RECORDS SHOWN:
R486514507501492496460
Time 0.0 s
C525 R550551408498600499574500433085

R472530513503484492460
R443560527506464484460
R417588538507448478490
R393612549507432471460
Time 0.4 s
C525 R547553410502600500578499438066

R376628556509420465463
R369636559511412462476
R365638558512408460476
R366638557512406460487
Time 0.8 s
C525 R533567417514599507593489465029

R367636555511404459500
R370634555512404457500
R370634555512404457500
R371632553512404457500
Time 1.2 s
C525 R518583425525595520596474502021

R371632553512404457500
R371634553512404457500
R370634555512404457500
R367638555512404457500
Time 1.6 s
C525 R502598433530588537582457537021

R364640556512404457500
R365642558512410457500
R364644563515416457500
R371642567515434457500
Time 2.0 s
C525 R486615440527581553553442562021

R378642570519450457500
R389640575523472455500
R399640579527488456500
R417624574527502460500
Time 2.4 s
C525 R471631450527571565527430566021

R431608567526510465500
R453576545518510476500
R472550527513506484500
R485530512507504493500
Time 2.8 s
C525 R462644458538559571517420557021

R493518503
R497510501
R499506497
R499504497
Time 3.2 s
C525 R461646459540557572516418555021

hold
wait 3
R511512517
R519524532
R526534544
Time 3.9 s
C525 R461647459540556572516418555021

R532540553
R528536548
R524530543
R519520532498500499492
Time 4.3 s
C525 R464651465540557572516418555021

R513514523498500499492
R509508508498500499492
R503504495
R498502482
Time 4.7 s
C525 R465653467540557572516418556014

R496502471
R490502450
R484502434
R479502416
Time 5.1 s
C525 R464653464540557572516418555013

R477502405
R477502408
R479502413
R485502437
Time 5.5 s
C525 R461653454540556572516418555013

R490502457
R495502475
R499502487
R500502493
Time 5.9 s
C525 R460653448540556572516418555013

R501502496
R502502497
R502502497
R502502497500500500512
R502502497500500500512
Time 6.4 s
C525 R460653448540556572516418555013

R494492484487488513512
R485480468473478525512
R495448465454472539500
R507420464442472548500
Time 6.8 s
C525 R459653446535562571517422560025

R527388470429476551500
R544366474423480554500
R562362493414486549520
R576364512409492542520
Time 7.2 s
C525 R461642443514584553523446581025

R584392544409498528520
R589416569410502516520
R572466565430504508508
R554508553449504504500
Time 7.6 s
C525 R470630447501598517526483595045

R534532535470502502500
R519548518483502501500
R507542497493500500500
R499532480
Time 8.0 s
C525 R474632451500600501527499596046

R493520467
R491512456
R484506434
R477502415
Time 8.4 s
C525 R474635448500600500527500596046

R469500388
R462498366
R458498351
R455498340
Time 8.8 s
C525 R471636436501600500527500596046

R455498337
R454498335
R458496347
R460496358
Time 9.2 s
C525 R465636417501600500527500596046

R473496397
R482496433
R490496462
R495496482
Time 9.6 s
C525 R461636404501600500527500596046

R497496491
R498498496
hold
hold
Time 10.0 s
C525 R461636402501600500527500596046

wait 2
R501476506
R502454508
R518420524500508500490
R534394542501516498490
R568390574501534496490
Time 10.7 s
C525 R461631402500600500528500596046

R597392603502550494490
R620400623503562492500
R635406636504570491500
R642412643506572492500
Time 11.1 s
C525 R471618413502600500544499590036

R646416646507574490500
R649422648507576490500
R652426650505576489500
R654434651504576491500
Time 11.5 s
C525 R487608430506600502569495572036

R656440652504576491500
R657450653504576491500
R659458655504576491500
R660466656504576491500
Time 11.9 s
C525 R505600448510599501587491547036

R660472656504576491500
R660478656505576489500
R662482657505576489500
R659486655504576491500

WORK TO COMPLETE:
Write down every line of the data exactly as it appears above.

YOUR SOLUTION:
R486514507501492496460
Time 0.0 s
C525 R550551408498600499574500433085

R472530513503484492460
R443560527506464484460
R417588538507448478490
R393612549507432471460
Time 0.4 s
C525 R547553410502600500578499438066

R376628556509420465463
R369636559511412462476
R365638558512408460476
R366638557512406460487
Time 0.8 s
C525 R533567417514599507593489465029

R367636555511404459500
R370634555512404457500
R370634555512404457500
R371632553512404457500
Time 1.2 s
C525 R518583425525595520596474502021

R371632553512404457500
R371634553512404457500
R370634555512404457500
R367638555512404457500
Time 1.6 s
C525 R502598433530588537582457537021

R364640556512404457500
R365642558512410457500
R364644563515416457500
R371642567515434457500
Time 2.0 s
C525 R486615440527581553553442562021

R378642570519450457500
R389640575523472455500
R399640579527488456500
R417624574527502460500
Time 2.4 s
C525 R471631450527571565527430566021

R431608567526510465500
R453576545518510476500
R472550527513506484500
R485530512507504493500
Time 2.8 s
C525 R462644458538559571517420557021

R493518503
R497510501
R499506497
R499504497
Time 3.2 s
C525 R461646459540557572516418555021

hold
wait 3
R511512517
R519524532
R526534544
Time 3.9 s
C525 R461647459540556572516418555021

R532540553
R528536548
R524530543
R519520532498500499492
Time 4.3 s
C525 R464651465540557572516418555021

R513514523498500499492
R509508508498500499492
R503504495
R498502482
Time 4.7 s
C525 R465653467540557572516418556014

R496502471
R490502450
R484502434
R479502416
Time 5.1 s
C525 R464653464540557572516418555013

R477502405
R477502408
R479502413
R485502437
Time 5.5 s
C525 R461653454540556572516418555013

R490502457
R495502475
R499502487
R500502493
Time 5.9 s
C525 R460653448540556572516418555013

R501502496
R502502497
R502502497
R502502497500500500512
R502502497500500500512
Time 6.4 s
C525 R460653448540556572516418555013

R494492484487488513512
R485480468473478525512
R495448465454472539500
R507420464442472548500
Time 6.8 s
C525 R459653446535562571517422560025

R527388470429476551500
R544366474423480554500
R562362493414486549520
R576364512409492542520
Time 7.2 s
C525 R461642443514584553523446581025

R584392544409498528520
R589416569410502516520
R572466565430504508508
R554508553449504504500
Time 7.6 s
C525 R470630447501598517526483595045

R534532535470502502500
R519548518483502501500
R507542497493500500500
R499532480
Time 8.0 s
C525 R474632451500600501527499596046

R493520467
R491512456
R484506434
R477502415
Time 8.4 s
C525 R474635448500600500527500596046

R469500388
R462498366
R458498351
R455498340
Time 8.8 s
C525 R471636436501600500527500596046

R455498337
R454498335
R458496347
R460496358
Time 9.2 s
C525 R465636417501600500527500596046

R473496397
R482496433
R490496462
R495496482
Time 9.6 s
C525 R461636404501600500527500596046

R497496491
R498498496
hold
hold
Time 10.0 s
C525 R461636402501600500527500596046

wait 2
R501476506
R502454508
R518420524500508500490
R534394542501516498490
R568390574501534496490
Time 10.7 s
C525 R461631402500600500528500596046

R597392603502550494490
R620400623503562492500
R635406636504570491500
R642412643506572492500
Time 11.1 s
C525 R471618413502600500544499590036

R646416646507574490500
R649422648507576490500
R652426650505576489500
R654434651504576491500
Time 11.5 s
C525 R487608430506600502569495572036

R656440652504576491500
R657450653504576491500
R659458655504576491500
R660466656504576491500
Time 11.9 s
C525 R505600448510599501587491547036

R660472656504576491500
R660478656505576489500
R662482657505576489500
R659486655504576491500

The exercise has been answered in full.